Thomas Lamprecht t.lamprecht at proxmox.com
Tue May 4 11:31:36 CEST 2021


On 04.05.21 10:56, Lorenz Stechauner wrote:
> Users are now able to download/retrieve any .iso/... file onto their
> storages and verify file integrity with checksums.
> 
> Signed-off-by: Lorenz Stechauner <l.stechauner at proxmox.com>
> ---
>  PVE/API2/Storage/Status.pm | 158 +++++++++++++++++++++++++++++++++++--
>  PVE/Storage.pm             |  10 +++
>  2 files changed, 163 insertions(+), 5 deletions(-)
> 
> diff --git a/PVE/API2/Storage/Status.pm b/PVE/API2/Storage/Status.pm
> index 897b4a7..8388714 100644
> --- a/PVE/API2/Storage/Status.pm
> +++ b/PVE/API2/Storage/Status.pm
> @@ -5,6 +5,8 @@ use warnings;
>  
>  use File::Path;
>  use File::Basename;
> +use HTTP::Request;
> +use LWP::UserAgent;
>  use PVE::Tools;
>  use PVE::INotify;
>  use PVE::Cluster;
> @@ -412,11 +414,7 @@ __PACKAGE__->register_method ({
>  	my $size = -s $tmpfilename;
>  	die "temporary file '$tmpfilename' does not exist\n" if !defined($size);
>  
> -	my $filename = $param->{filename};
> -
> -	chomp $filename;
> -	$filename =~ s/^.*[\/\\]//;
> -	$filename =~ s/[^-a-zA-Z0-9_.]/_/g;
> +	my $filename = PVE::Storage::normalize_content_filename($param->{filename});
>  
>  	my $path;
>  
> @@ -497,4 +495,154 @@ __PACKAGE__->register_method ({
>  	return $upid;
>     }});
>  
> +__PACKAGE__->register_method({
> +    name => 'retrieve',
> +    path => '{storage}/retrieve',

over general path/method name, I'd either use "retrieve-url" or use "download-url"

> +    method => 'POST',
> +    description => "Download templates and ISO images by using an URL.",
> +    proxyto => 'node',
> +    permissions => {
> +	check => [ 'and',
> +	    ['perm', '/storage/{storage}', [ 'Datastore.AllocateTemplate' ]],
> +	    ['perm', '/', [ 'Sys.Audit', 'Sys.Modify' ]],
> +	],
> +    },
> +    protected => 1,
> +    parameters => {
> +	additionalProperties => 0,
> +	properties => {
> +	    node => get_standard_option('pve-node'),
> +	    storage => get_standard_option('pve-storage-id'),
> +	    url => {
> +		description => "The URL to retrieve the file from.",
> +		type => 'string',
> +	    },
> +	    content => {
> +		description => "Content type.",

auto-detect could be done in general?
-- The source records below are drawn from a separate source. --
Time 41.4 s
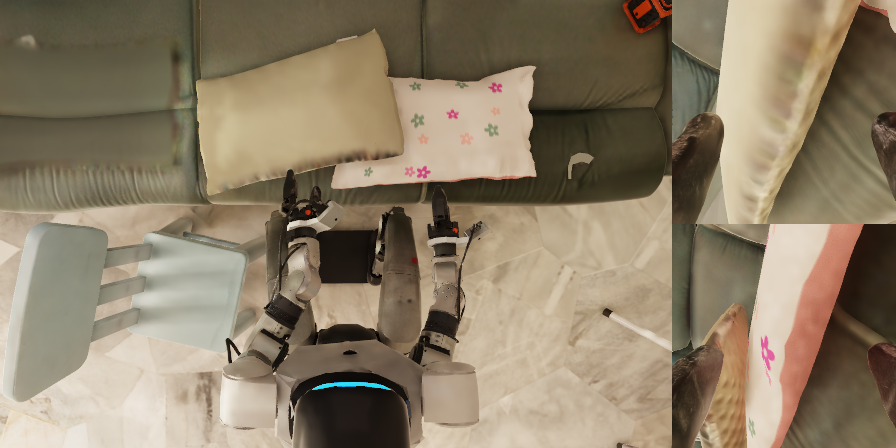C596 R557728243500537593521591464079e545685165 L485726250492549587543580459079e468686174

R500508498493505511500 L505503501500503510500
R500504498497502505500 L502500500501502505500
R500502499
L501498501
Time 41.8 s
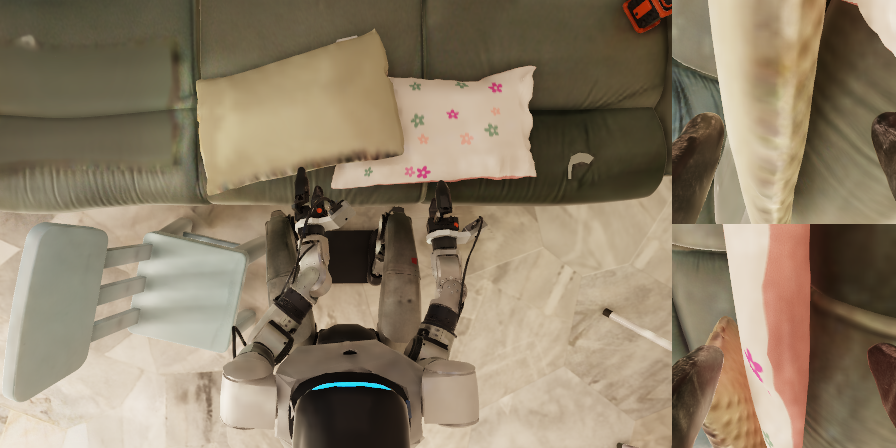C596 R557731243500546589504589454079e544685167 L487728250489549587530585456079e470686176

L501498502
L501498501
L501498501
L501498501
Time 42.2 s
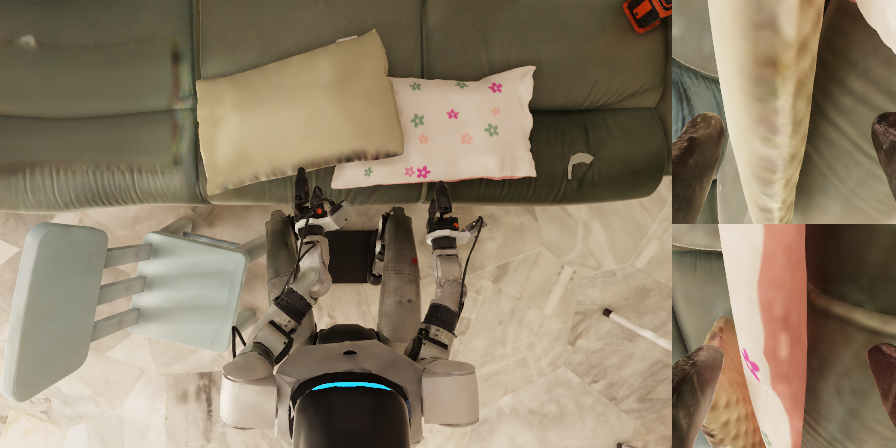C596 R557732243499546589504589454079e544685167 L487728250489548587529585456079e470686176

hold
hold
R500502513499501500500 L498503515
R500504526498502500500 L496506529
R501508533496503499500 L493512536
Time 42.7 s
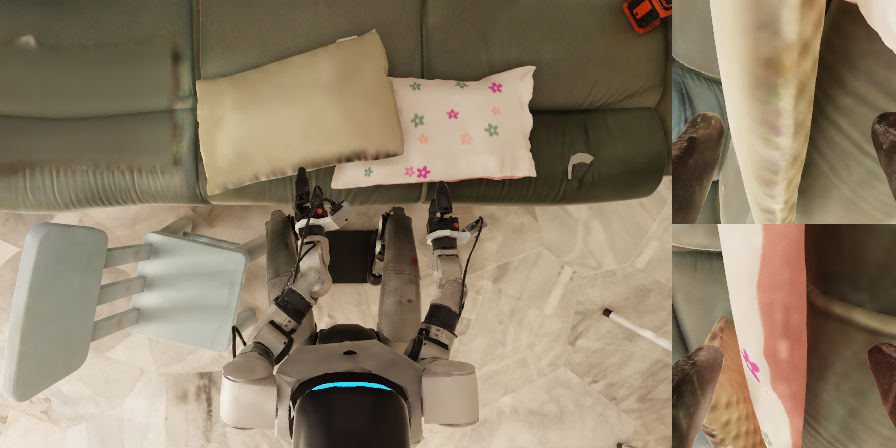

At least for a few whitelisted types
(e.g., .iso), but no hard feelings here, we can always make this more flexible
in the future

> +		type => 'string', format => 'pve-storage-content',
> +	    },
> +	    filename => {
> +		description => "The name of the file to create. Alternatively the file name given by the server will be used.",

You mention "alternatively", but this parameter is not optional?

> +		type => 'string',
> +	    },
> +	    checksum => {
> +		description => "The expected checksum of the file.",
> +		type => 'string',
> +		requires => 'checksumalg',
> +		optional => 1,
> +	    },
> +	    checksumalg => {

weird name? I really do not get the need to abbreviate everything in some custom way.
APIs parameter should speak for them self, at least somewhat, just use
"checksum-algorithm"

> +		description => "The algorithm to claculate the checksum of the file.",

typo s/claculate/calculate/

> +		type => 'string', enum => ['md5', 'sha1', 'sha224', 'sha256', 'sha384', 'sha512'],

The enum goes in its own line

> +		requires => 'checksum',
> +		optional => 1,
> +	    },
> +	    insecure => {
> +		description => "Allow TLS certificates to be invalid.",

Rather use "verify-certificates"  and default to 1 (true).

> +		type => 'boolean',
> +		optional => 1,
> +	    }
> +	},
> +    },
> +    returns => { type => "string" },

use
returns => {
   type => "string",
},


> +    code => sub {
> +	my ($param) = @_;
> +
> +	my $rpcenv = PVE::RPCEnvironment::get();
> +

unnecessary extra newline

> +	my $user = $rpcenv->get_user();
> +
> +	my $cfg = PVE::Storage::config();
> +
> +	my $node = $param->{node};
> +	my $storage = $param->{storage};
> +	my $scfg = PVE::Storage::storage_check_enabled($cfg, $storage, $node);
> +
> +	die "can't upload to storage type '$scfg->{type}'"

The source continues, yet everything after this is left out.